Turns out FLAC encoding is also a nice little hardware stressor.
(* Pedants: yes, there could be some pseudo-random memory corruption, etc but that never turned out to be the case. PS I love valgrind.)
Re:The memory thing... (Score:4, Interesting)
Look up "bathtub curve" sometime.
This is exactly why I cringe when I hear people saying "we need to replace that hardware because its been running for a few years now so might fail soon" - the chances of your brand new hardware going pop are often far higher than the tired old hardware. Eventually the old kit will of course die, but in my experience that is far further into the future than most people imagine.
I've not quite figured out the optimal hardware replacement frequency, but I tend to think that for servers (excluding the hard drives) the time you want to replace it is largely when it is no longer powerful enough to do what you want, rather than because its a bit old and creaky and you're worried it might break.
Hard drives, on the other hand, seem to break with reasonable frequency whatever their age, so usually I just run them (in a RAID) until they either give up, or SMART tells me they are reallocating large numbers of sectors, rather than trying to preemptively replace them.

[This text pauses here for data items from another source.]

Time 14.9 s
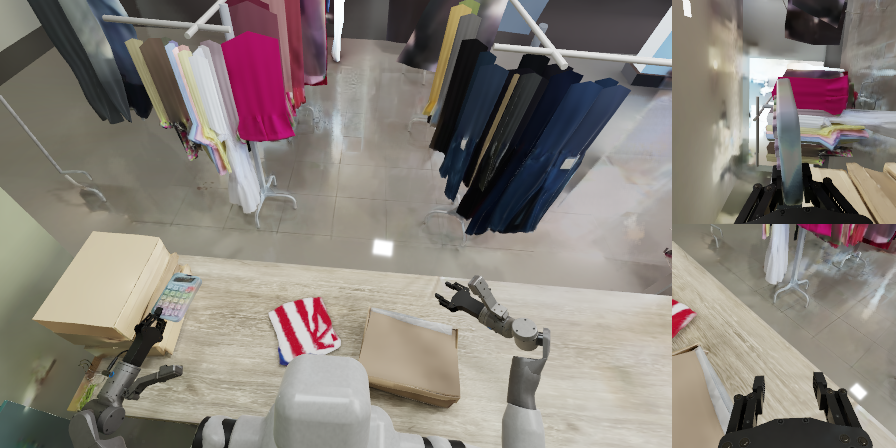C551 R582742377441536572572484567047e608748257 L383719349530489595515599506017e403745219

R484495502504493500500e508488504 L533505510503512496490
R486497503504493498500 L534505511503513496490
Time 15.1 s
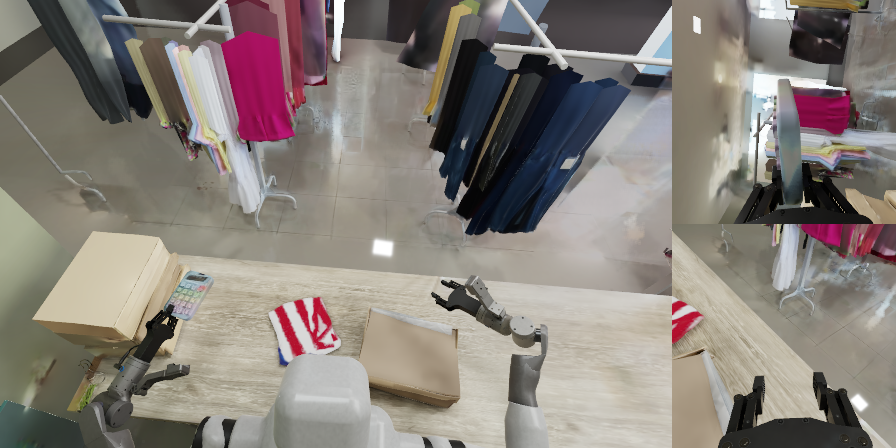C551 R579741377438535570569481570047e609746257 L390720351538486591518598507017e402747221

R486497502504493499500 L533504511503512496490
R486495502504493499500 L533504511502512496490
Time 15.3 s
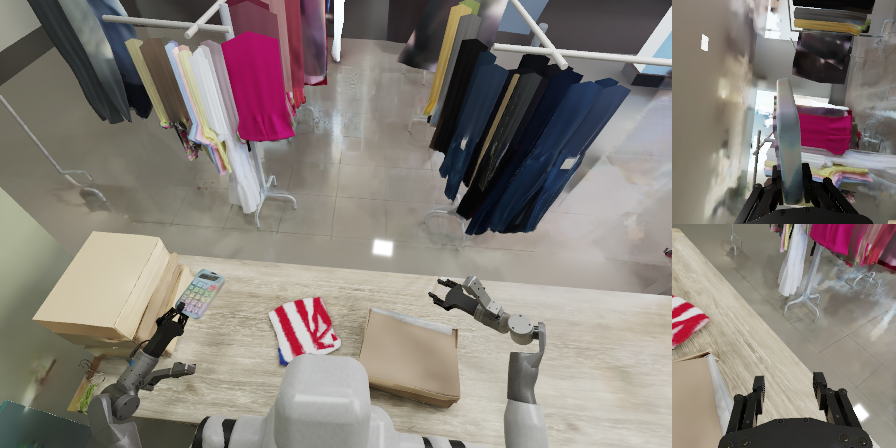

Re:I don't believe 1% of computers give wrong answ (Score:4, Interesting)
It used to, I don't know about current gen RTS's. But back ~2000 RTS typically you would run in a lock-step model. We used fixed-point to guarantee each machine was doing the _exact_ same 3D math due to the imprecision of the FPU. ANY discrepancy and your game state was boned. I believe at the time this decision was due to network implementation -- I don't know the exact reason though since I was doing rendering / optimizations.

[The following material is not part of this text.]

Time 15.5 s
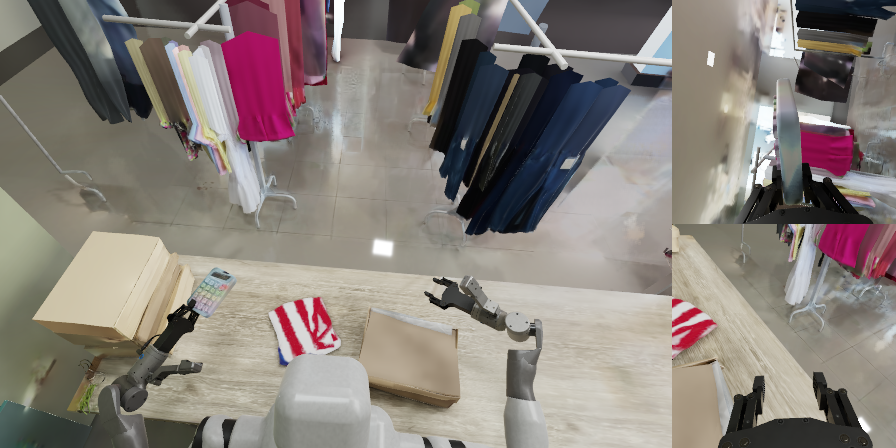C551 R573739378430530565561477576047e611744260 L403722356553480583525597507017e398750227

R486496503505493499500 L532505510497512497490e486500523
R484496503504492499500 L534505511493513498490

You also have to keep in mind the context. Back in 2000 AMD's FPU was beating the pants of the Intel's (depending on the operation as much as 1000% !!) With Intel having such a slow FPU you didn't rely on it unless you had to. Also, using C's 64-bit 'double' was prohibited for two reasons:
a) the PS2 emulated it IN SOFTWARE !
b) it was horrendously SLOW compared to 32-bit floats.
Game programmers stayed as far away as possible from floats (and especially doubles!) as long as (reasonably) possible. For FPS you were forced to go the float route because while Intel hid the latency of the INT-to-FLOAT casts it was just easier to stay entirely in the float domain. That also opened the door for some clever optimizations like Carmack did with over-lapping the FPU and INT units but that was the rare case.
On PS3 you take a HUGE Load-Hit-Store penalty if you try doing the naive INT32-to-FLOAT32 cast so fixed point has fallen out favor for lack of performance reasons.